Brammo Enertia Powercycle
- Manufacturer: Brammo
- Production: 2009-2017
- Class: Standard
- Engine: Permanent magnet AC Synchronous motor
- Top speed: 60 mph (97 km/h)
- Power: 12–25 bhp (12–25 PS; 8.9–18.6 kW) @ 4500 rpm
- Torque: 17–34 ft⋅lbf (23–46 N⋅m)
- Transmission: Single speed direct chain drive
- Suspension: Front: Telescopic 45 mm Marzocchi fork, 5 in (127 mm) travel Rear: Elka Coil Over Shock, 5 in (127 mm) travel
- Brakes: Front and rear Brembo disc
- Tires: Front 100/90-18 Avon RoadRider; Rear 120/80-17 Avon RoadRider
- Rake, trail: 24.0º/3.4 in (86 mm)
- Wheelbase: 56 in (1,422 mm)
- Dimensions: L: 81.5 in (2,070 mm) W: 12.5 in (318 mm) (body), 19.5 in (495 mm) (peg to peg)
- Seat height: 32 in (810 mm)
- Weight: 324 lb (147 kg) (dry) 177 kilograms (390 lb) (wet)
- Fuel capacity: 3.1 kWh
- Range: 40–50 miles (64–80 km)

= Brammo Enertia =

The Enertia is an electric motorcycle designed and sold by Brammo, Inc. It uses a Lithium iron phosphate battery, and is intended as a commuter vehicle. Enertia motorcycles first went on sale in late July 2009, and began selling at Best Buy in August 2009.

==Construction and components==
The body uses monocoque construction. Early prototypes used carbon fiber as the principal material, but Brammo later decided to produce the monocoque body out of aluminum. Some of the bike's components are made entirely of recycled material, while the body panels are created from a mixed percentage of recycled and new materials.

The Enertia's permanent magnet AC synchronous motor is powered by six Valence lithium iron phosphate battery modules, which can provide a top speed of over 62 mph.
The vehicle's batteries can be recharged via the onboard charger within three hours by plugging into a standard 110 volt electrical outlet.

Brammo has stated the Enertia does not have regenerative braking because of the limited benefit that current regenerative braking technology provides to motorcycles, and the risk of traction problems.

According to Cycle World magazine, "With its wide, mild-rise handlebar, sporty steering geometry and narrow 18-inch-front/17-inch-rear Avon RoadRiders, the Enertia is a light and responsive handler." The road test editor recorded a 0-60 mph time of 16.1 seconds, and a quarter-mile run of 20.19 seconds at 60.78 mph.

The current testing versions of the Enertia being shown to the media are described as enjoyable to ride, nimble and easy to control. It is also capable of better speed than widely promised, up to 65 mph, although this quickly drains the battery.

Most of the cost of the motorcycle is due to the battery.
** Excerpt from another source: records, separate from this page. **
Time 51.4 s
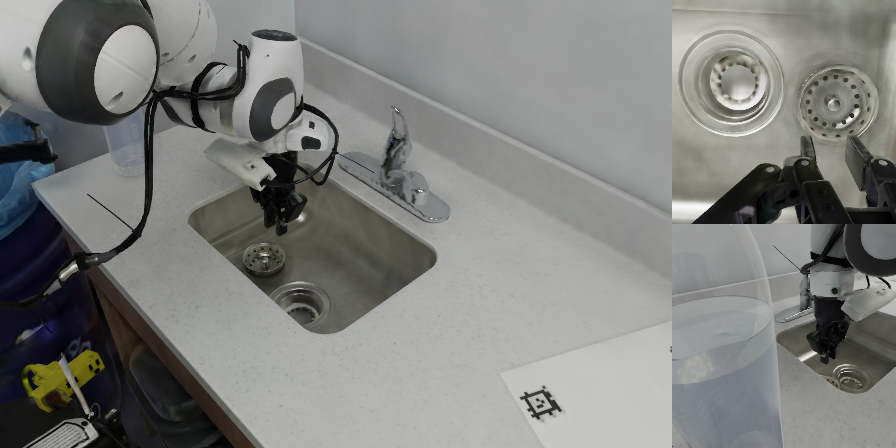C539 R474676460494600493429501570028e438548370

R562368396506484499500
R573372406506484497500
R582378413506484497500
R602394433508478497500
Brammo is hoping for the cost of this component to fall in the future, and is talking of creating a program to lease rather than own the battery.
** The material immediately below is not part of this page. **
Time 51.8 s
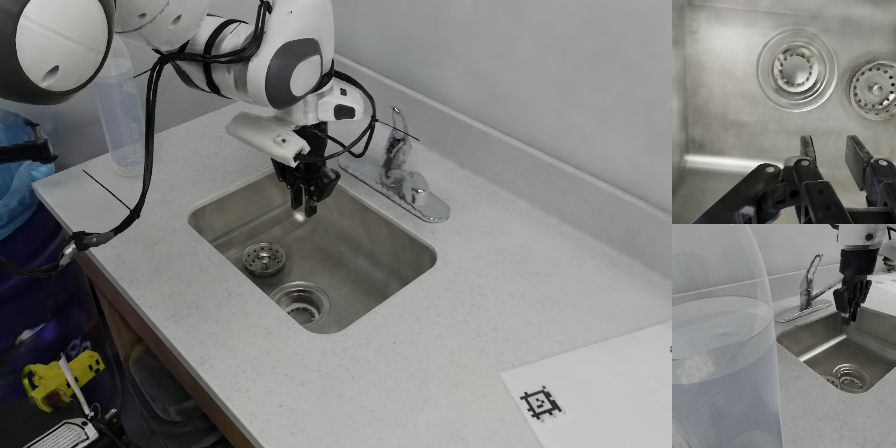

==Comparison with conventional motorcycles==
With 12 to 25 hp, and 17 to 34 ft.lbf of torque in the 'performance' mode, the Enertia's power output is comparable to a conventionally powered Kawasaki Ninja 250 motorcycle. However, the 2009 Ninja 250 has a top speed of 95.5 mph, while the Enertia's top speed is 50 mph or 55 mph. It has no gears or clutch so shifting is not required, which Brammo claims enables the Enertia to go from 0 to 30 mph in 3.8 seconds in performance mode. Tested by Cycle World, the Ninja 250 accelerates from 0 to 30 mph in 2.0 seconds. Motorcycle Consumer News projected a range of 246 mi for the Ninja 250 based on their tested 51.2 mpgus. Brammo claims the Enertia has a range of 40 to 50 mi between charges if power is set to the minimum level, 40%.
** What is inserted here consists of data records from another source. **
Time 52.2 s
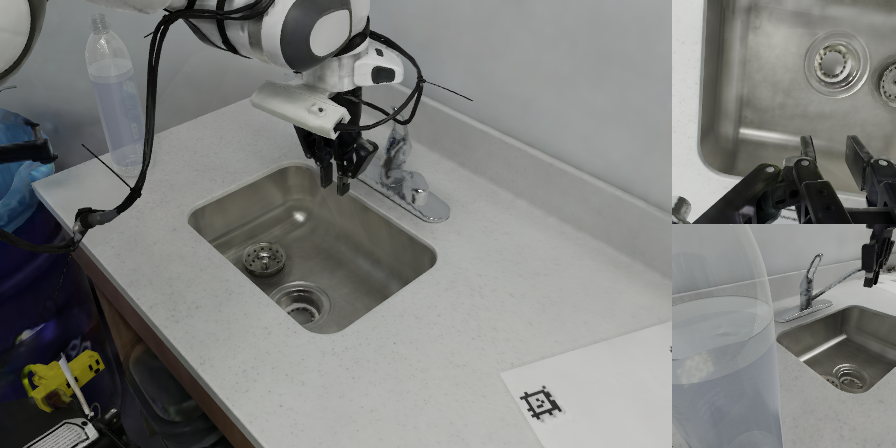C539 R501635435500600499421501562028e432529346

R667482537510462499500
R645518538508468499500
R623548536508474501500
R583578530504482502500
At 19.564 lbs of carbon dioxide (CO_{2}) per gallon consumed, the Ninja 250 would emit 93.9 lb per 4.8 usgal tank, or about 4967 lb of CO_{2} per year if ridden the US average of 13000 mi per year. The Enertia would consume 260 charges over the course of 13000 mi at 50 mi per charge. With a battery pack capacity of 3.1 kW·h, the annual consumption of electricity would be 806 kW·h. With a US national average emissions of 1.297 lb CO_{2} per kW·h, the Enertia's yearly carbon emissions would be 1045 lb.